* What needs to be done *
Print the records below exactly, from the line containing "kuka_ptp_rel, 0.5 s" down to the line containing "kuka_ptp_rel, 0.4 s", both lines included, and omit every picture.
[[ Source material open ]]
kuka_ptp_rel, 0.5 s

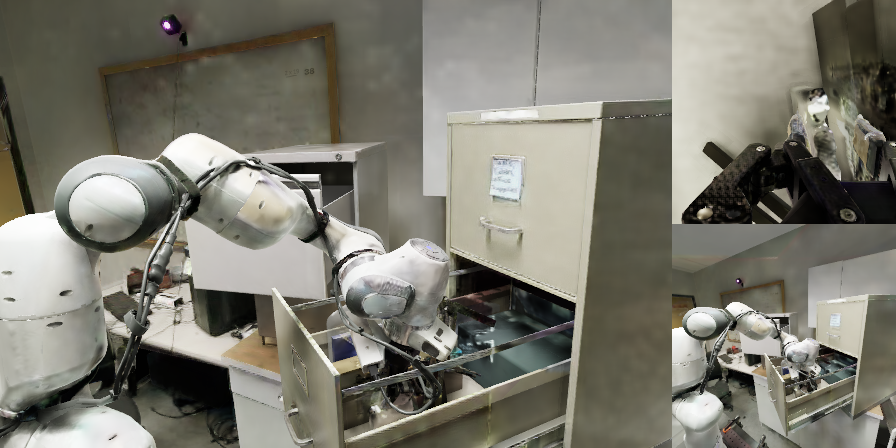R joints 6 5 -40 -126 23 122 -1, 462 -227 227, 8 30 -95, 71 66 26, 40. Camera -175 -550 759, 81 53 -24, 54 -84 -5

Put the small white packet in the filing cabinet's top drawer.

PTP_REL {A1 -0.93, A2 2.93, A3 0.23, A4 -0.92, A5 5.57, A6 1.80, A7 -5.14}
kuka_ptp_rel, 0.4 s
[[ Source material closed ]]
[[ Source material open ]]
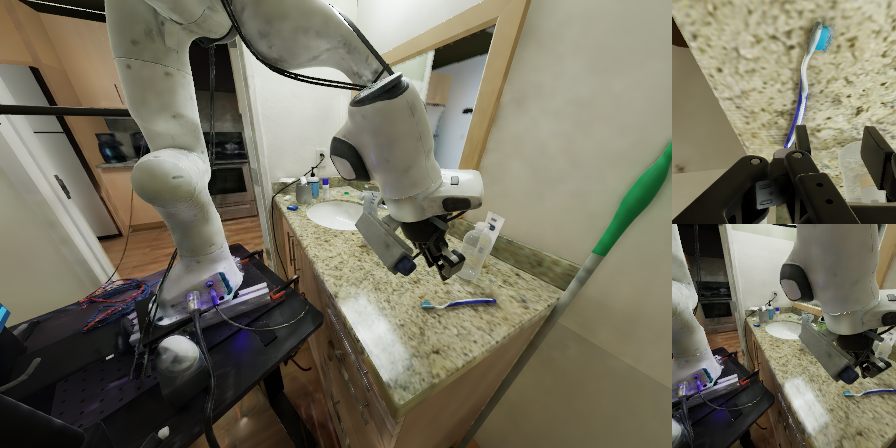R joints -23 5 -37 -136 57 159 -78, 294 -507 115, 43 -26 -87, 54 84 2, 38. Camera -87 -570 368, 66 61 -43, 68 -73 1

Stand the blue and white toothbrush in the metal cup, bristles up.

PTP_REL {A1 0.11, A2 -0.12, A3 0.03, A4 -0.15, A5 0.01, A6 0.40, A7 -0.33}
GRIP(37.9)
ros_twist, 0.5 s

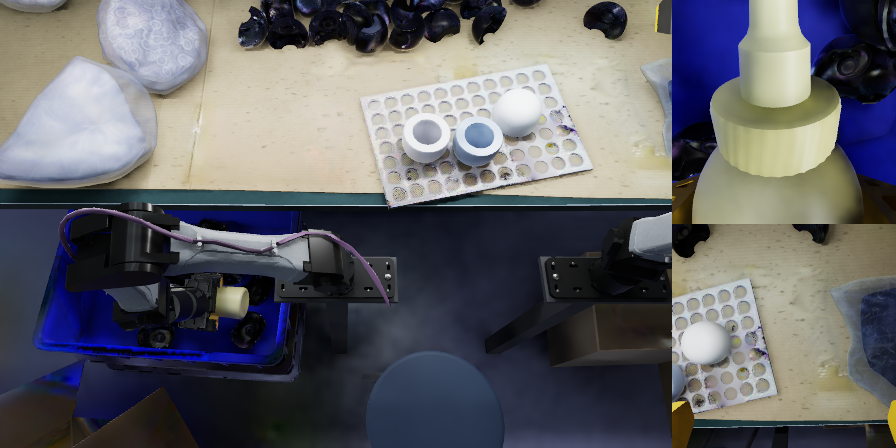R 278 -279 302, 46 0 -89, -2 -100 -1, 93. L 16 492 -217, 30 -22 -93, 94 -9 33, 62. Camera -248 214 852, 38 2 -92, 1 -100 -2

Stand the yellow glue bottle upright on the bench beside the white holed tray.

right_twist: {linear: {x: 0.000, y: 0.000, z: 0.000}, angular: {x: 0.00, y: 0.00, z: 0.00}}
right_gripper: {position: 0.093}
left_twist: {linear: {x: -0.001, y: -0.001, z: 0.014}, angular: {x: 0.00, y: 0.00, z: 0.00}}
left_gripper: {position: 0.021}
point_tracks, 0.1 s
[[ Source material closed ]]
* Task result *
kuka_ptp_rel, 0.5 s

R joints 6 5 -40 -126 23 122 -1, 462 -227 227, 8 30 -95, 71 66 26, 40. Camera -175 -550 759, 81 53 -24, 54 -84 -5

Put the small white packet in the filing cabinet's top drawer.

PTP_REL {A1 -0.93, A2 2.93, A3 0.23, A4 -0.92, A5 5.57, A6 1.80, A7 -5.14}
kuka_ptp_rel, 0.4 s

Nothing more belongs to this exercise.